Depending upon the severity of your muscular dystrophy disability, you may be a good candidate for SSD benefits. Ask your doctor what his/her opinion is regarding your employability. If your doctor doesn’t think you can maintain regular full-time employment without significant accommodations, you should contact a Florida SSD attorney at our firm for help with applying for SSD benefits.
While there are numerous conditions that can affect your ability to work, muscular dystrophy tends to be one of the more disabling conditions. This is because the condition affects your muscles, causing physical limitations. Also, because this condition is progressive and does not have a cure, it is likely that at some point after being diagnosed, your disorder will progress to a point where you are not physically capable of getting up and going to work every day. If you find yourself in this position, the SSD program may be the right fit for you.

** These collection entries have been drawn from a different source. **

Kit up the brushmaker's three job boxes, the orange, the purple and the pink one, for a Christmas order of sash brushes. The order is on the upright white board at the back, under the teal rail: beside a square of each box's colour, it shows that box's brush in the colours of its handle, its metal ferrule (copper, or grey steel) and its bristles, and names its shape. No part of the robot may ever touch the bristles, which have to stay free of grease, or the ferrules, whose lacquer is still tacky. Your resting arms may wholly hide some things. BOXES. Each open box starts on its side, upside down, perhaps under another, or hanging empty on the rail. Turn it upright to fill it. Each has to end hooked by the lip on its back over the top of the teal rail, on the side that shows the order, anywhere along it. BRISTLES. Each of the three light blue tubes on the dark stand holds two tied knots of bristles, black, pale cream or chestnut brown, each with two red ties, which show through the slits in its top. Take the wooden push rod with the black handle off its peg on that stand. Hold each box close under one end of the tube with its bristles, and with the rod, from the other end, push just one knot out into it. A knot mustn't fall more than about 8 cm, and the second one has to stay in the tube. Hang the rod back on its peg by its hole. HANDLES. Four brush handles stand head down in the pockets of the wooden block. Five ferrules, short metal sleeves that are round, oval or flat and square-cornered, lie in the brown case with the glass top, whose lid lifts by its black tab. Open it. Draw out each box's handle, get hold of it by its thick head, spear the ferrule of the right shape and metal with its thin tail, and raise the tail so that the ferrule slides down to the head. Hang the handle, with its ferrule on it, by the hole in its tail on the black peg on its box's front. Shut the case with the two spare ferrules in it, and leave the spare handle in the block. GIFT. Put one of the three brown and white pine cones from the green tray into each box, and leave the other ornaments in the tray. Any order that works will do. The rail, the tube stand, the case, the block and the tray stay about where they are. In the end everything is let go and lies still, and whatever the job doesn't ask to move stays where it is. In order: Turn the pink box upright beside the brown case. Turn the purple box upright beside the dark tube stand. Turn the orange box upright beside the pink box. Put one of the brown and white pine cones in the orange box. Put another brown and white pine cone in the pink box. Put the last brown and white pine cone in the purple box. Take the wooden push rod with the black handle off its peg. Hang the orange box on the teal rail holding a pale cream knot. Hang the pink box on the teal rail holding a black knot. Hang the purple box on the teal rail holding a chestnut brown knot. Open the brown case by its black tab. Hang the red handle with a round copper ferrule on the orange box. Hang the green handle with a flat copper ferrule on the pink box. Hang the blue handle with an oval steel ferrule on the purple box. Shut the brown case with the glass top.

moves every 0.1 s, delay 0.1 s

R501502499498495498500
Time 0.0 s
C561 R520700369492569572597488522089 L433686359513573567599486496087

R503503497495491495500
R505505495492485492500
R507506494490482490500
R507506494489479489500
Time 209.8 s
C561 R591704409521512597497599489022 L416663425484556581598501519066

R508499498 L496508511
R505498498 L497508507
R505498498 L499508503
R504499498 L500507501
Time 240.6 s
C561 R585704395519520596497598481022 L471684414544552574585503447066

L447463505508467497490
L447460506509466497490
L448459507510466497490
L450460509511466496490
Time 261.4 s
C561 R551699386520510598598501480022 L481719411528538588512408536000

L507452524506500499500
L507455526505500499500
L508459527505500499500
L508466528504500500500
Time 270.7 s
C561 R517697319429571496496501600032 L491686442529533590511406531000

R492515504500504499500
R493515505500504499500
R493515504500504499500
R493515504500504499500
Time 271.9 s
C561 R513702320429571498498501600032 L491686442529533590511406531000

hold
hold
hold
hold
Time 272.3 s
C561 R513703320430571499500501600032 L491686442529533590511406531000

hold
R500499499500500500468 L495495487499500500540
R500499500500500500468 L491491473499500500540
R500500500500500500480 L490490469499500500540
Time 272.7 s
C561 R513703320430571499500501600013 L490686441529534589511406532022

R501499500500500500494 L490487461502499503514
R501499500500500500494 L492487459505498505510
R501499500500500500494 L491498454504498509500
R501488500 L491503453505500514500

It is highly recommended that you contact a Florida SSD attorney with the LaBovick Law Group to help you apply for SSD benefits. Using an attorney can oftentimes help speed up your claim because an experienced attorney knows the process and knows how to present the case to the SSA. However, keep in mind no one has any control over how long it takes the SSA to come to a conclusion on your case. You can take steps to make it easier for the SSA to approve your case in the hope that the agency will approve it faster, but no one can control how long the SSA will take to make a decision on your muscular dystrophy disability claim.